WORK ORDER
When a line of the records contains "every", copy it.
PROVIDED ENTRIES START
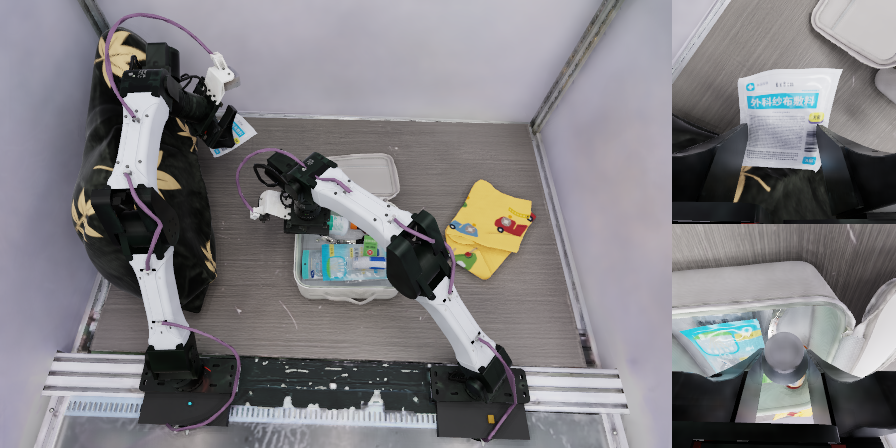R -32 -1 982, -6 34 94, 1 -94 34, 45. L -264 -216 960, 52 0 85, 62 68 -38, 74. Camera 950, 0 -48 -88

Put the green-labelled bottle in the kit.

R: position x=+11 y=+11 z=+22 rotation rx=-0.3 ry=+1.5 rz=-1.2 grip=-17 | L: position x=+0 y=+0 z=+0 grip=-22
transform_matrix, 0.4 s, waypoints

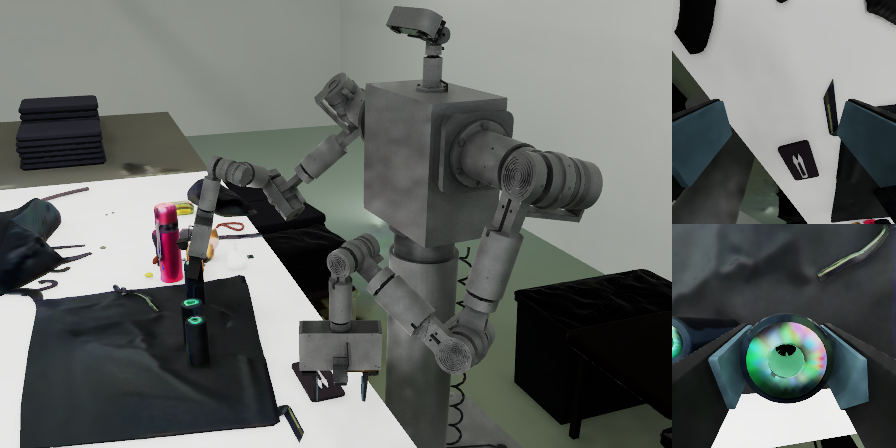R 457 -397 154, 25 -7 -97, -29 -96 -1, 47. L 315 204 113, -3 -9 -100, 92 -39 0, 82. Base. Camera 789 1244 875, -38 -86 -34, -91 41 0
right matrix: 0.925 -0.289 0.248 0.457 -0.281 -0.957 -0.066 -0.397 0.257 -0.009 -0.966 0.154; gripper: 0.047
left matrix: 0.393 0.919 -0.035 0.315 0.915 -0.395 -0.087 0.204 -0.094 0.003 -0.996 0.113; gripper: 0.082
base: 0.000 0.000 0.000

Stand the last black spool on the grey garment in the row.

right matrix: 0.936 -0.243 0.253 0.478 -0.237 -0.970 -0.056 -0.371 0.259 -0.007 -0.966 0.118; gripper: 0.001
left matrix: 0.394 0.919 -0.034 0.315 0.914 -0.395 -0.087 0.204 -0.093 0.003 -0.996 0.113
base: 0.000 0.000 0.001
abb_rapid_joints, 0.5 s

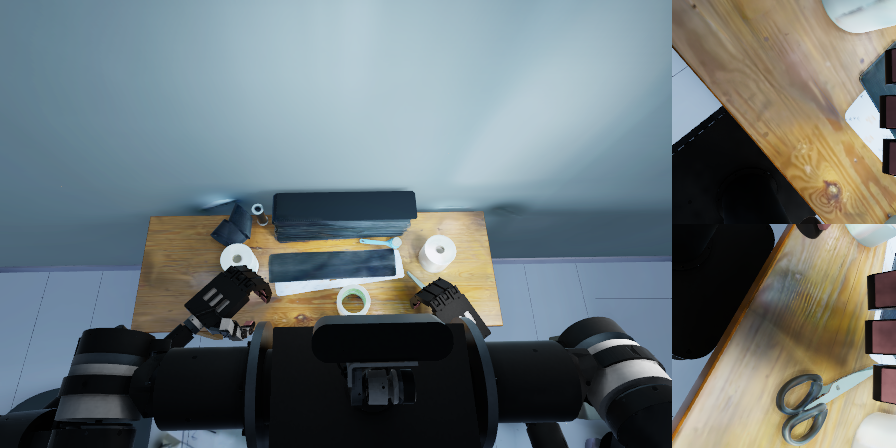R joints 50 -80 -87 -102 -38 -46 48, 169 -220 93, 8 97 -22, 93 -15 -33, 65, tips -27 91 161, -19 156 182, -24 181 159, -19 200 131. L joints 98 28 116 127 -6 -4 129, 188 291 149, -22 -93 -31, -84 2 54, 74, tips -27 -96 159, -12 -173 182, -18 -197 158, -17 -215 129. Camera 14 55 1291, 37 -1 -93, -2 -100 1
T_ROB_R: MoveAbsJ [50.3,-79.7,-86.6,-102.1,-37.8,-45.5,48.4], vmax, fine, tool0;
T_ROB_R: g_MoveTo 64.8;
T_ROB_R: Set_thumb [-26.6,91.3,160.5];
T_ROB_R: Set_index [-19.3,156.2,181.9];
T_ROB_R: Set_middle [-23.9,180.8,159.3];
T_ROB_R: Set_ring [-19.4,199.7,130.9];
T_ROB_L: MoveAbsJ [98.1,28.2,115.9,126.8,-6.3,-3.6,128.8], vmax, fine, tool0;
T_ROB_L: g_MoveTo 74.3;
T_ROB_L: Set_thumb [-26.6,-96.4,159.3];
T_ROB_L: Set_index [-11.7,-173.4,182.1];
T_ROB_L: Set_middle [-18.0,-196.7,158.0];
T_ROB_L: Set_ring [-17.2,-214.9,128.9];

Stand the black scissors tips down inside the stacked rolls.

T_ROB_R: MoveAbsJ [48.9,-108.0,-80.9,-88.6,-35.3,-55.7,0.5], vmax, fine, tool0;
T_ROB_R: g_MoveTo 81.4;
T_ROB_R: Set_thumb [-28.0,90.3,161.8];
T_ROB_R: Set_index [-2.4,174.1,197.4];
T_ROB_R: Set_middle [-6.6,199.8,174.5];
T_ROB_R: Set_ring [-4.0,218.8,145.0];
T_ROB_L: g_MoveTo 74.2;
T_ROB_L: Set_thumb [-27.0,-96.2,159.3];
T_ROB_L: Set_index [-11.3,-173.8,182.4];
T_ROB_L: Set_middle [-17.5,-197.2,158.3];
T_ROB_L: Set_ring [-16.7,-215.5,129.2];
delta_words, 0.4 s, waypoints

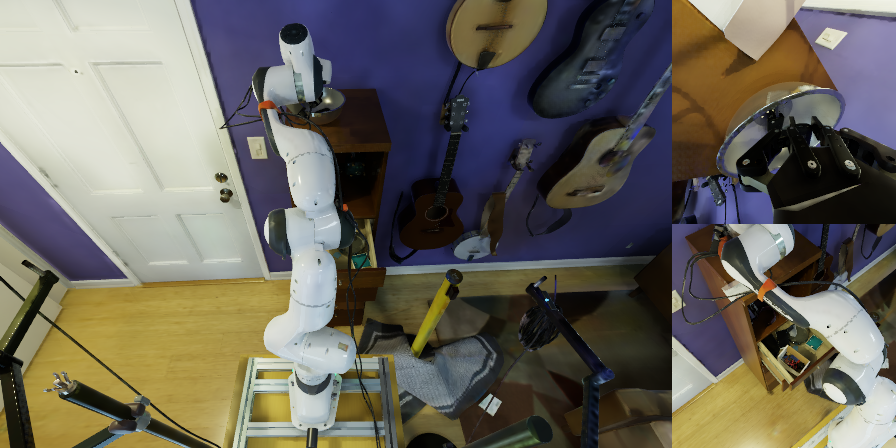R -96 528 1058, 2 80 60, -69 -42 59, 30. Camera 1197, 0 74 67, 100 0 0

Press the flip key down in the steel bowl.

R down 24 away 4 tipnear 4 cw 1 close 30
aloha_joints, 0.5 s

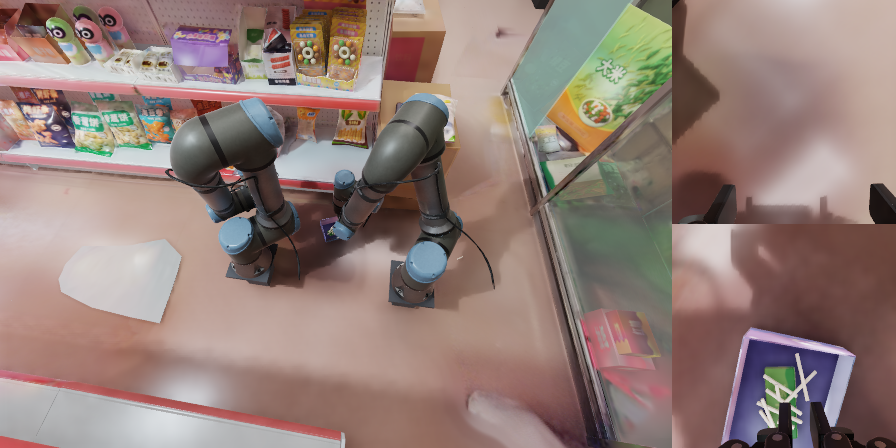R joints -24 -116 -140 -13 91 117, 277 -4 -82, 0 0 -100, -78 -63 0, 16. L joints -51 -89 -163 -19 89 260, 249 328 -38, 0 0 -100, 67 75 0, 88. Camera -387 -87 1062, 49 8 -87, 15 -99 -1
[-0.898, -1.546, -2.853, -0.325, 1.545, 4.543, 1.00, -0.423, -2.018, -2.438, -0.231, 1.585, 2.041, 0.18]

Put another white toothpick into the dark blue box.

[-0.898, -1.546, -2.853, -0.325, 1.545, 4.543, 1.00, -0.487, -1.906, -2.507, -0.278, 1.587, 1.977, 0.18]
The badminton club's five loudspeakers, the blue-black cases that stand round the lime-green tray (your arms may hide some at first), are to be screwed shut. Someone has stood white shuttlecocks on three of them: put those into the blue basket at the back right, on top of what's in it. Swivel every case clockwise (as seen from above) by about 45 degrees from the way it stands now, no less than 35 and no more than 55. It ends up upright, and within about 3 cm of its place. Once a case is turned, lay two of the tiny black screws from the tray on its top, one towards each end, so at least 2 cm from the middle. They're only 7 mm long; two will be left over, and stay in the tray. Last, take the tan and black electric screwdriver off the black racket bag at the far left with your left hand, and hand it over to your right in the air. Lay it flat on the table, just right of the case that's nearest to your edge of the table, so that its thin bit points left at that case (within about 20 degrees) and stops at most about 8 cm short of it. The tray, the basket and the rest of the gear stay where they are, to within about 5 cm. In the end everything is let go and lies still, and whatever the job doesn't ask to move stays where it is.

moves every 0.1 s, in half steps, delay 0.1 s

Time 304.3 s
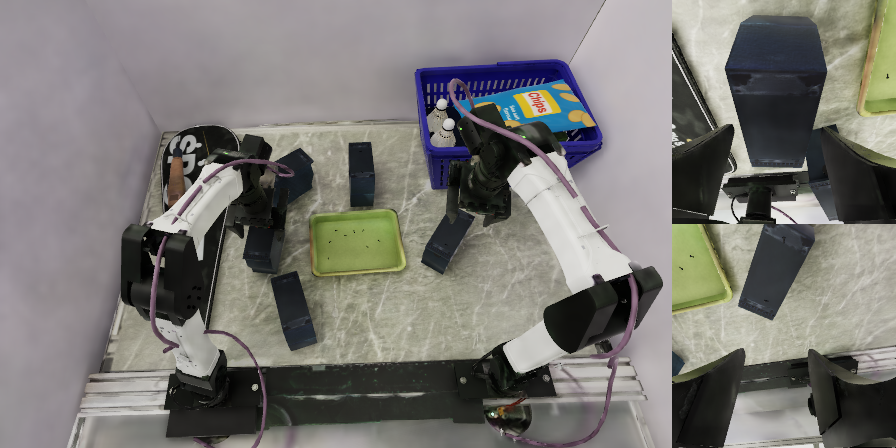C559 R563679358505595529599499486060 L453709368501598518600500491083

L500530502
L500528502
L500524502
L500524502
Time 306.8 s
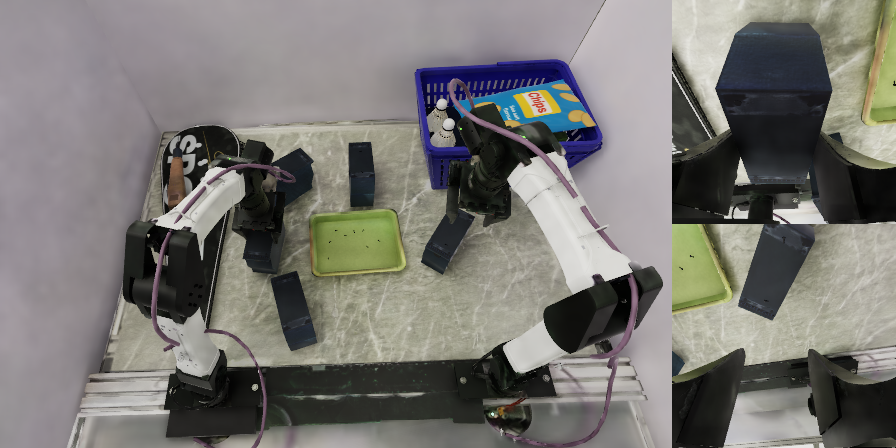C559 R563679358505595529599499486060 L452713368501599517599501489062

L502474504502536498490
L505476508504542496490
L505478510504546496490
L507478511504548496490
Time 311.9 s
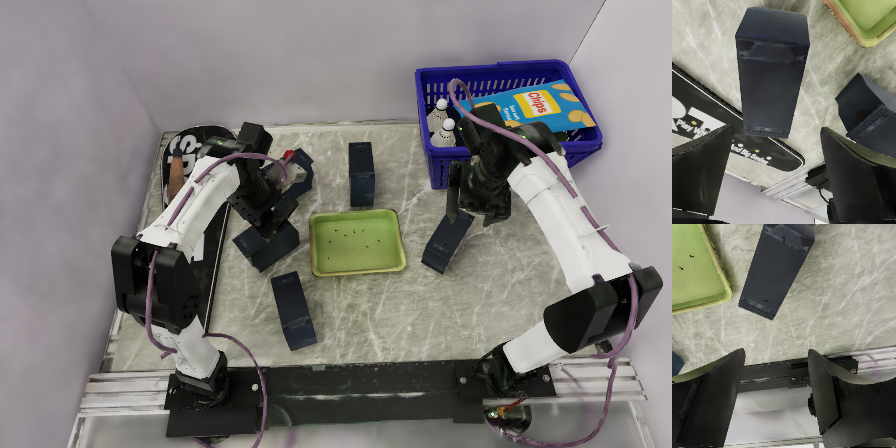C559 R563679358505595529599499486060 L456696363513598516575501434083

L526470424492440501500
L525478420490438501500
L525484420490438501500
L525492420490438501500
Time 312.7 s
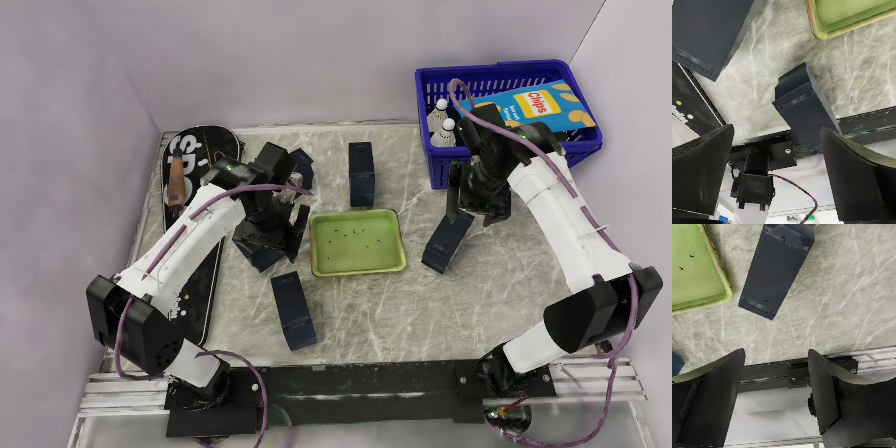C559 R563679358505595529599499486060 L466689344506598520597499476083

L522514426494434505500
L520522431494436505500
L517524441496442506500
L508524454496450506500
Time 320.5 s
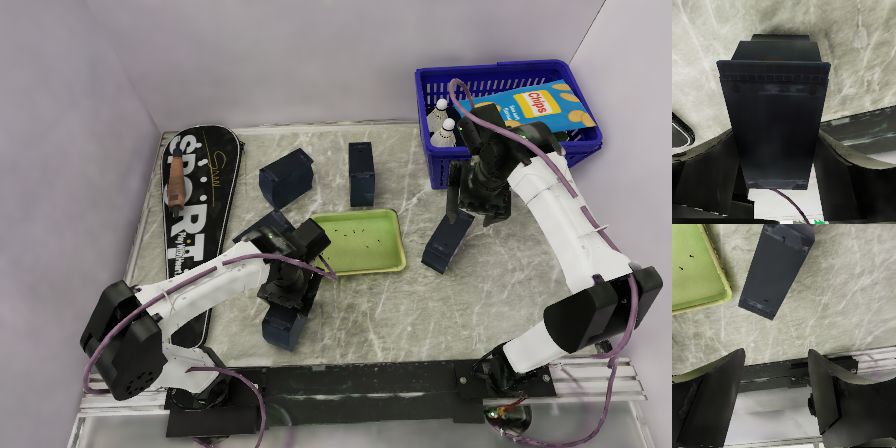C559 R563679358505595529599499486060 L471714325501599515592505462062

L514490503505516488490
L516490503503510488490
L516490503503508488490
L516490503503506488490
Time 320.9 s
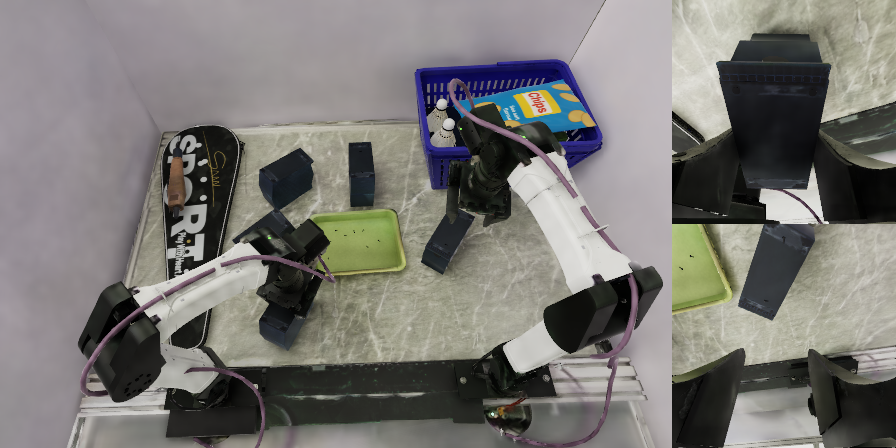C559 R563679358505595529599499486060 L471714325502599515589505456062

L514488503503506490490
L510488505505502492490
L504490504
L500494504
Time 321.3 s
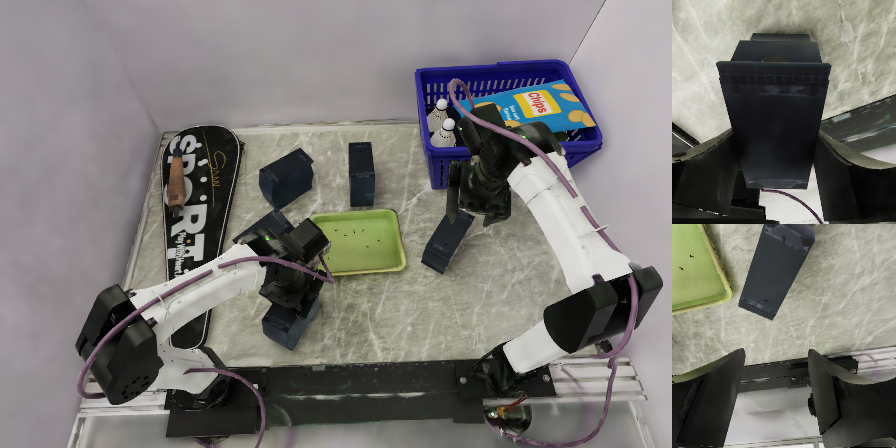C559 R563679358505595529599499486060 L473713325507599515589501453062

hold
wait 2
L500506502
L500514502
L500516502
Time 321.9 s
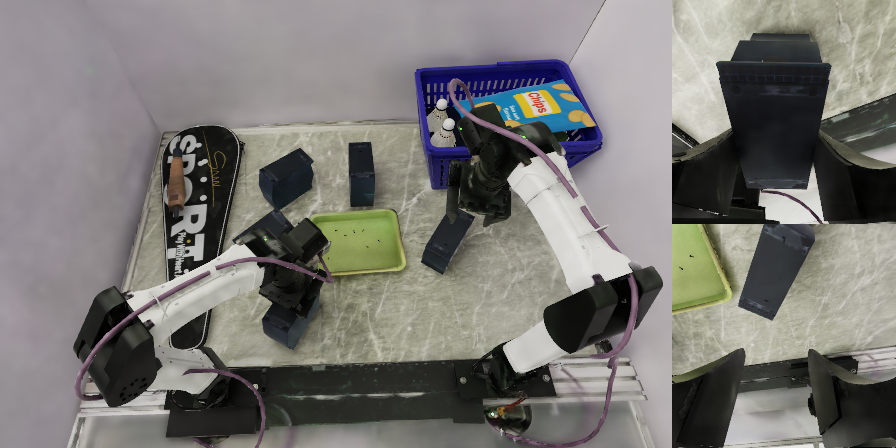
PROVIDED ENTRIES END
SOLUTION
The badminton club's five loudspeakers, the blue-black cases that stand round the lime-green tray (your arms may hide some at first), are to be screwed shut. Someone has stood white shuttlecocks on three of them: put those into the blue basket at the back right, on top of what's in it. Swivel every case clockwise (as seen from above) by about 45 degrees from the way it stands now, no less than 35 and no more than 55. It ends up upright, and within about 3 cm of its place. Once a case is turned, lay two of the tiny black screws from the tray on its top, one towards each end, so at least 2 cm from the middle. They're only 7 mm long; two will be left over, and stay in the tray. Last, take the tan and black electric screwdriver off the black racket bag at the far left with your left hand, and hand it over to your right in the air. Lay it flat on the table, just right of the case that's nearest to your edge of the table, so that its thin bit points left at that case (within about 20 degrees) and stops at most about 8 cm short of it. The tray, the basket and the rest of the gear stay where they are, to within about 5 cm. In the end everything is let go and lies still, and whatever the job doesn't ask to move stays where it is.
moves every 0.1 s, in half steps, delay 0.1 s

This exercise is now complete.